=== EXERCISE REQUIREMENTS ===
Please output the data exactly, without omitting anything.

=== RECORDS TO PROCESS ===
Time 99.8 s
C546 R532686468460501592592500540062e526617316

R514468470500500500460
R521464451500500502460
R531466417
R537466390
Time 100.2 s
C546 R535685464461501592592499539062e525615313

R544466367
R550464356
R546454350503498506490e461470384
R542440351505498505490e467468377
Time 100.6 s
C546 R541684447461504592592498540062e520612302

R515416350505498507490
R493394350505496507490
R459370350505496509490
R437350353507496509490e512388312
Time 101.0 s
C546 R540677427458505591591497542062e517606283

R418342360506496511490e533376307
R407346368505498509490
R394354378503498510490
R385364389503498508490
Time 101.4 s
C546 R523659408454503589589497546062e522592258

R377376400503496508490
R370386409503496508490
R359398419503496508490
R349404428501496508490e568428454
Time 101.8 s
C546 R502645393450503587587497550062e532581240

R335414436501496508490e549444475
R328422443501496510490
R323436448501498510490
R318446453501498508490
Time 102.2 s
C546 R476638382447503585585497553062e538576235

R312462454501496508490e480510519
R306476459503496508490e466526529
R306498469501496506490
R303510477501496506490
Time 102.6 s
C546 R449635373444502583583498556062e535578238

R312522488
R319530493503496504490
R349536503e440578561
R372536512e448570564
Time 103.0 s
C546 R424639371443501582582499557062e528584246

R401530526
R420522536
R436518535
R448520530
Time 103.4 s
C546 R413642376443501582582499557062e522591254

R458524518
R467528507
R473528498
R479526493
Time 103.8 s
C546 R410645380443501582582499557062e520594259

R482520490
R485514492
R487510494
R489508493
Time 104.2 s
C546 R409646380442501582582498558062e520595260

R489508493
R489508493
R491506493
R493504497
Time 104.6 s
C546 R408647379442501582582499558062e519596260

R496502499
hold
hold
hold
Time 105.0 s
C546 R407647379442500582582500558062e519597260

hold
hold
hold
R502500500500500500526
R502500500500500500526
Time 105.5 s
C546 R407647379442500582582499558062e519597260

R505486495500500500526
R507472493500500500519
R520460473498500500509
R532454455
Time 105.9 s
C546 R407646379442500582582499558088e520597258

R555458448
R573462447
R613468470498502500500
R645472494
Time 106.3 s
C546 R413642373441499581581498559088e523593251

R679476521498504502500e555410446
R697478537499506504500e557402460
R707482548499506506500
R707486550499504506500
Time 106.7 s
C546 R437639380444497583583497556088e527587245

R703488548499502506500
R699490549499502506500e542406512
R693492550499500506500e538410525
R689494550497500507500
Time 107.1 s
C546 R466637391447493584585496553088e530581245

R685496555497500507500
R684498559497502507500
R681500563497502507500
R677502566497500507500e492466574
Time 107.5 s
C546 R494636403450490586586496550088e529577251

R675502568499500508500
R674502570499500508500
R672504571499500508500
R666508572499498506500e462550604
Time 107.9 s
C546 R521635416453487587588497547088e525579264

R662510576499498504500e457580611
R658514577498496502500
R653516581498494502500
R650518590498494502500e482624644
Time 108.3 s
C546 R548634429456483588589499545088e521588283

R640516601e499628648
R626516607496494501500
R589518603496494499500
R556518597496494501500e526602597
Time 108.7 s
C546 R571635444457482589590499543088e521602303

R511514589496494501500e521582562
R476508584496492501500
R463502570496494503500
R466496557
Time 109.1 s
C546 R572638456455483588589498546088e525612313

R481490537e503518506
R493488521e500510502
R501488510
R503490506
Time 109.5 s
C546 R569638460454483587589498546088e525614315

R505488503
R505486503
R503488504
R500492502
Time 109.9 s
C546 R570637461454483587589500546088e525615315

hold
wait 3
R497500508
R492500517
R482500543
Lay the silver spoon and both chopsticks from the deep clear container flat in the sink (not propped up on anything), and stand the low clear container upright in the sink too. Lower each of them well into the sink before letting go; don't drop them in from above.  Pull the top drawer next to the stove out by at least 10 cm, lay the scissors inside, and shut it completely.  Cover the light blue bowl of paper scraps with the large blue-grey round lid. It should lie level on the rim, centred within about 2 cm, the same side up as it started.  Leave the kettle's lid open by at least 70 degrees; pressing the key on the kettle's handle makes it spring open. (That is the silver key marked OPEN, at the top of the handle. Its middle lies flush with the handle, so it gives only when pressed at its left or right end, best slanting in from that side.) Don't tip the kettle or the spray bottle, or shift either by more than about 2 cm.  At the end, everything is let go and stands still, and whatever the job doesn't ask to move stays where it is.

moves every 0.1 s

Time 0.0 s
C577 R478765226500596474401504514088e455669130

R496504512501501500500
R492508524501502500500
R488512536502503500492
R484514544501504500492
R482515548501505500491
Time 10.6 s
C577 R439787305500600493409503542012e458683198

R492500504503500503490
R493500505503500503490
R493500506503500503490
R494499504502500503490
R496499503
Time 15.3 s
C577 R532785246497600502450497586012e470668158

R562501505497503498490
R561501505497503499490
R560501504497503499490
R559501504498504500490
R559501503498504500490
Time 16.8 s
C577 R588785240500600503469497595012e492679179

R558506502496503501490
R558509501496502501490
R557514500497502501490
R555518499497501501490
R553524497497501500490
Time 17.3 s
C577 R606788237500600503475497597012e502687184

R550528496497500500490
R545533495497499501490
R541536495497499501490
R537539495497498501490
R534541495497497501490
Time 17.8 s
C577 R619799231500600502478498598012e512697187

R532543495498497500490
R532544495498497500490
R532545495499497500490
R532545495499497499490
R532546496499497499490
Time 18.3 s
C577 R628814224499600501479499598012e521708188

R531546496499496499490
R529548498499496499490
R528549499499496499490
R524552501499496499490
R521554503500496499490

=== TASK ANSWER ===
Time 99.8 s
C546 R532686468460501592592500540062e526617316

R514468470500500500460
R521464451500500502460
R531466417
R537466390
Time 100.2 s
C546 R535685464461501592592499539062e525615313

R544466367
R550464356
R546454350503498506490e461470384
R542440351505498505490e467468377
Time 100.6 s
C546 R541684447461504592592498540062e520612302

R515416350505498507490
R493394350505496507490
R459370350505496509490
R437350353507496509490e512388312
Time 101.0 s
C546 R540677427458505591591497542062e517606283

R418342360506496511490e533376307
R407346368505498509490
R394354378503498510490
R385364389503498508490
Time 101.4 s
C546 R523659408454503589589497546062e522592258

R377376400503496508490
R370386409503496508490
R359398419503496508490
R349404428501496508490e568428454
Time 101.8 s
C546 R502645393450503587587497550062e532581240

R335414436501496508490e549444475
R328422443501496510490
R323436448501498510490
R318446453501498508490
Time 102.2 s
C546 R476638382447503585585497553062e538576235

R312462454501496508490e480510519
R306476459503496508490e466526529
R306498469501496506490
R303510477501496506490
Time 102.6 s
C546 R449635373444502583583498556062e535578238

R312522488
R319530493503496504490
R349536503e440578561
R372536512e448570564
Time 103.0 s
C546 R424639371443501582582499557062e528584246

R401530526
R420522536
R436518535
R448520530
Time 103.4 s
C546 R413642376443501582582499557062e522591254

R458524518
R467528507
R473528498
R479526493
Time 103.8 s
C546 R410645380443501582582499557062e520594259

R482520490
R485514492
R487510494
R489508493
Time 104.2 s
C546 R409646380442501582582498558062e520595260

R489508493
R489508493
R491506493
R493504497
Time 104.6 s
C546 R408647379442501582582499558062e519596260

R496502499
hold
hold
hold
Time 105.0 s
C546 R407647379442500582582500558062e519597260

hold
hold
hold
R502500500500500500526
R502500500500500500526
Time 105.5 s
C546 R407647379442500582582499558062e519597260

R505486495500500500526
R507472493500500500519
R520460473498500500509
R532454455
Time 105.9 s
C546 R407646379442500582582499558088e520597258

R555458448
R573462447
R613468470498502500500
R645472494
Time 106.3 s
C546 R413642373441499581581498559088e523593251

R679476521498504502500e555410446
R697478537499506504500e557402460
R707482548499506506500
R707486550499504506500
Time 106.7 s
C546 R437639380444497583583497556088e527587245

R703488548499502506500
R699490549499502506500e542406512
R693492550499500506500e538410525
R689494550497500507500
Time 107.1 s
C546 R466637391447493584585496553088e530581245

R685496555497500507500
R684498559497502507500
R681500563497502507500
R677502566497500507500e492466574
Time 107.5 s
C546 R494636403450490586586496550088e529577251

R675502568499500508500
R674502570499500508500
R672504571499500508500
R666508572499498506500e462550604
Time 107.9 s
C546 R521635416453487587588497547088e525579264

R662510576499498504500e457580611
R658514577498496502500
R653516581498494502500
R650518590498494502500e482624644
Time 108.3 s
C546 R548634429456483588589499545088e521588283

R640516601e499628648
R626516607496494501500
R589518603496494499500
R556518597496494501500e526602597
Time 108.7 s
C546 R571635444457482589590499543088e521602303

R511514589496494501500e521582562
R476508584496492501500
R463502570496494503500
R466496557
Time 109.1 s
C546 R572638456455483588589498546088e525612313

R481490537e503518506
R493488521e500510502
R501488510
R503490506
Time 109.5 s
C546 R569638460454483587589498546088e525614315

R505488503
R505486503
R503488504
R500492502
Time 109.9 s
C546 R570637461454483587589500546088e525615315

hold
wait 3
R497500508
R492500517
R482500543
Lay the silver spoon and both chopsticks from the deep clear container flat in the sink (not propped up on anything), and stand the low clear container upright in the sink too. Lower each of them well into the sink before letting go; don't drop them in from above.  Pull the top drawer next to the stove out by at least 10 cm, lay the scissors inside, and shut it completely.  Cover the light blue bowl of paper scraps with the large blue-grey round lid. It should lie level on the rim, centred within about 2 cm, the same side up as it started.  Leave the kettle's lid open by at least 70 degrees; pressing the key on the kettle's handle makes it spring open. (That is the silver key marked OPEN, at the top of the handle. Its middle lies flush with the handle, so it gives only when pressed at its left or right end, best slanting in from that side.) Don't tip the kettle or the spray bottle, or shift either by more than about 2 cm.  At the end, everything is let go and stands still, and whatever the job doesn't ask to move stays where it is.

moves every 0.1 s

Time 0.0 s
C577 R478765226500596474401504514088e455669130

R496504512501501500500
R492508524501502500500
R488512536502503500492
R484514544501504500492
R482515548501505500491
Time 10.6 s
C577 R439787305500600493409503542012e458683198

R492500504503500503490
R493500505503500503490
R493500506503500503490
R494499504502500503490
R496499503
Time 15.3 s
C577 R532785246497600502450497586012e470668158

R562501505497503498490
R561501505497503499490
R560501504497503499490
R559501504498504500490
R559501503498504500490
Time 16.8 s
C577 R588785240500600503469497595012e492679179

R558506502496503501490
R558509501496502501490
R557514500497502501490
R555518499497501501490
R553524497497501500490
Time 17.3 s
C577 R606788237500600503475497597012e502687184

R550528496497500500490
R545533495497499501490
R541536495497499501490
R537539495497498501490
R534541495497497501490
Time 17.8 s
C577 R619799231500600502478498598012e512697187

R532543495498497500490
R532544495498497500490
R532545495499497500490
R532545495499497499490
R532546496499497499490
Time 18.3 s
C577 R628814224499600501479499598012e521708188

R531546496499496499490
R529548498499496499490
R528549499499496499490
R524552501499496499490
R521554503500496499490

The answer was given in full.